As they led Matt into the station, he looked back one more time. She was still there, still watching. As their eyes met, she nodded once—a small, almost imperceptible gesture—and then she turned and walked away, disappearing into the falling snow.

Inside the station, as Matt sat in an interrogation room and confessed to every crime he could remember, as the officers typed up his statement with expressions of increasing disbelief, as the reality of what he'd done and what would happen to him began to sink in, he found himself thinking about his mother. About the Christmas stories she used to tell him when he was young, about Santa Claus and his list of naughty and nice, about redemption and second chances, about the magic of Christmas.

He'd thought those were just fairy tales, stories for children who still believed in magic.

He'd been wrong.

Outside, the snow fell more heavily now, blanketing the city in white, covering the bloodstain on the sidewalk where Brigid had fallen, transforming the dirty streets into something clean and new. Church bells began to ring in the distance, announcing the arrival of Christmas Day.

--

In a small apartment across town, Brigid sat on her couch, her shoulder bandaged—the wound already healing with a speed that would have astonished any doctor—and looked at the gifts she'd selected from her treasure hoard during a quick visit after dropping the mugger off at the police station: a silver music box that played lullabies and granted peaceful dreams, a kaleidoscope that showed visions of far-off lands, and a set of wooden toys carved by craftsmen centuries dead that never broke and always brought joy to their owners. They were perhaps a bit unconventional as children's presents in this age, but they had the added benefit of being enchanted. Tomorrow, the neighbor children whose mother was deployed with the Navy would come over, and they would have Christmas dinner, and it would be wonderful.
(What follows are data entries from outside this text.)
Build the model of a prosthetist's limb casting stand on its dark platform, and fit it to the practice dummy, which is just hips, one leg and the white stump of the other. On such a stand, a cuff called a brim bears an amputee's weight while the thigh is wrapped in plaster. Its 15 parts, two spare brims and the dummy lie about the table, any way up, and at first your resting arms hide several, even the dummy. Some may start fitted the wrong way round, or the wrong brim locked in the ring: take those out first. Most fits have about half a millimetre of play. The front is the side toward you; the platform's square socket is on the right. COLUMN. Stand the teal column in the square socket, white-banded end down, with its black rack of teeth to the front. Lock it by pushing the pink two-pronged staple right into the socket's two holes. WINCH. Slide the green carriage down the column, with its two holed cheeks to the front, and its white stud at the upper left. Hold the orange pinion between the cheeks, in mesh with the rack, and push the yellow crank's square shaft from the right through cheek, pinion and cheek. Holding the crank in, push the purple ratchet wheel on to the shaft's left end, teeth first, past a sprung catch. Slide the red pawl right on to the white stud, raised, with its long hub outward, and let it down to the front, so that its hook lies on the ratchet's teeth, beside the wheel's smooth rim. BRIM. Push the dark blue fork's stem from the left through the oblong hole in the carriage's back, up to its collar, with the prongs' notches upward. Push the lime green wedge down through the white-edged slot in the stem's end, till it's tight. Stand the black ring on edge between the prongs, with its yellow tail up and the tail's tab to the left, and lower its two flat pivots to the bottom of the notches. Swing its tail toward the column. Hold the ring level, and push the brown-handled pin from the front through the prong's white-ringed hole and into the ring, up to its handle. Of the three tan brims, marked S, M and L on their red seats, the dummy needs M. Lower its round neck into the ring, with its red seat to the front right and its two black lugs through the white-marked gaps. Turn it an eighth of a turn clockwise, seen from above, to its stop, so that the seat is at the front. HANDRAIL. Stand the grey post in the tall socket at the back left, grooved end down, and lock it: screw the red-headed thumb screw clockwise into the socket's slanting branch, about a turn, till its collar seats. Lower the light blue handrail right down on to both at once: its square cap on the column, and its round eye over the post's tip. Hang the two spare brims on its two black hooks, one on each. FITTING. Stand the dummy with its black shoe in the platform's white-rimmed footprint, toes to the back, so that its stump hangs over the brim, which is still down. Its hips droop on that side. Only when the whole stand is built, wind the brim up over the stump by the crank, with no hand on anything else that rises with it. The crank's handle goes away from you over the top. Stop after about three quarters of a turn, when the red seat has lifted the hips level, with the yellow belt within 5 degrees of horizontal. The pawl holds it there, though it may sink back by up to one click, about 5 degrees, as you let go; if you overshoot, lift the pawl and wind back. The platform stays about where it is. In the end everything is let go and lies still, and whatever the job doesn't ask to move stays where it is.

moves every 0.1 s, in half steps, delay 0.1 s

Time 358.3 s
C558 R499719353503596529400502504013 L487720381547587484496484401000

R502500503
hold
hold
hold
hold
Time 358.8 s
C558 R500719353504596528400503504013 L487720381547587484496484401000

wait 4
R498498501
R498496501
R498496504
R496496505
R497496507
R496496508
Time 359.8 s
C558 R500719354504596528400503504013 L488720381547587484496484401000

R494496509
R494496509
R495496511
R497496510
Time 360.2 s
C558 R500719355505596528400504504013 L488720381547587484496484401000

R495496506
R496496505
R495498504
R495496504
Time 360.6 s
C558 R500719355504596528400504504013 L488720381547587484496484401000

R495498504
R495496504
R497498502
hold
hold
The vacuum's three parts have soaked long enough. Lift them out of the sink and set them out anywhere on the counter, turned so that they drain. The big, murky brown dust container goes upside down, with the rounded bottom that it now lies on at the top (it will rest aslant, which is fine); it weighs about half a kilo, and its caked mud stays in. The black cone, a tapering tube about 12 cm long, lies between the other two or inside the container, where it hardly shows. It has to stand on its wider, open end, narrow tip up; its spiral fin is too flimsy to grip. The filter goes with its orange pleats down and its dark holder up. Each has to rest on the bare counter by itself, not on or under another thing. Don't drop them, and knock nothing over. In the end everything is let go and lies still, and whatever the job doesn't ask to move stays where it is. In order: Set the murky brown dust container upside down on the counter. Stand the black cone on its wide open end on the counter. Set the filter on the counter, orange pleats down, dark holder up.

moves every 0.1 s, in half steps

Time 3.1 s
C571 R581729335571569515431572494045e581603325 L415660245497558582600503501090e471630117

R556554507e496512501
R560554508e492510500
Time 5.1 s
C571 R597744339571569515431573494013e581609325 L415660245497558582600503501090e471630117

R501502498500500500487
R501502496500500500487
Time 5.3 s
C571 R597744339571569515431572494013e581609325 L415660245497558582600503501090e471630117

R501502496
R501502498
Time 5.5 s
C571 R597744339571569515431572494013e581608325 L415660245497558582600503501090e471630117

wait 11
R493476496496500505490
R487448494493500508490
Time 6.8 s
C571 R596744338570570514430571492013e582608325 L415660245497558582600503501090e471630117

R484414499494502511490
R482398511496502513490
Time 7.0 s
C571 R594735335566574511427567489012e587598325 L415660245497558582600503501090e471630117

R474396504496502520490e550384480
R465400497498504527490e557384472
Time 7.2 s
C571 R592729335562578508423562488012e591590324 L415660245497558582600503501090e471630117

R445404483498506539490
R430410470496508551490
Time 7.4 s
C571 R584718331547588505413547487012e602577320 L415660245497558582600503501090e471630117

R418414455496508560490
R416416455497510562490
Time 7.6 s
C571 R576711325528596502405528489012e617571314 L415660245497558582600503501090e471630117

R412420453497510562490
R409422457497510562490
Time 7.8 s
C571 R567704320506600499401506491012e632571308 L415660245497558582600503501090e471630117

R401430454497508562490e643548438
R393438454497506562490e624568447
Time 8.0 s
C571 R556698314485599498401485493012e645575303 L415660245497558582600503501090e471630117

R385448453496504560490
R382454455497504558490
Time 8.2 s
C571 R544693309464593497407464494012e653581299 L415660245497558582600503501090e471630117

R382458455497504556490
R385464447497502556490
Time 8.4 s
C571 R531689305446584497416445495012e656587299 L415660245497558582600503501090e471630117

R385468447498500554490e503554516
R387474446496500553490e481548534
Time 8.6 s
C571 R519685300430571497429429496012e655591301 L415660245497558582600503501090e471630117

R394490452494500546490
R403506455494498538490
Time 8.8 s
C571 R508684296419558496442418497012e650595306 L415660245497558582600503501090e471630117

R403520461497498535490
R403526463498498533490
But tonight, on this Christmas Eve, justice had been served. The Spirit of Christmas had spoken, and a man who had chosen cruelty and violence had been given a Christmas miracle.

Just not the kind he'd expected.

Brigid smiled, took a sip of hot chocolate, and began to hum "Silent Night". Outside her window, the snow continued to fall, and the world turned toward Christmas morning.

It was the most wonderful time of the year.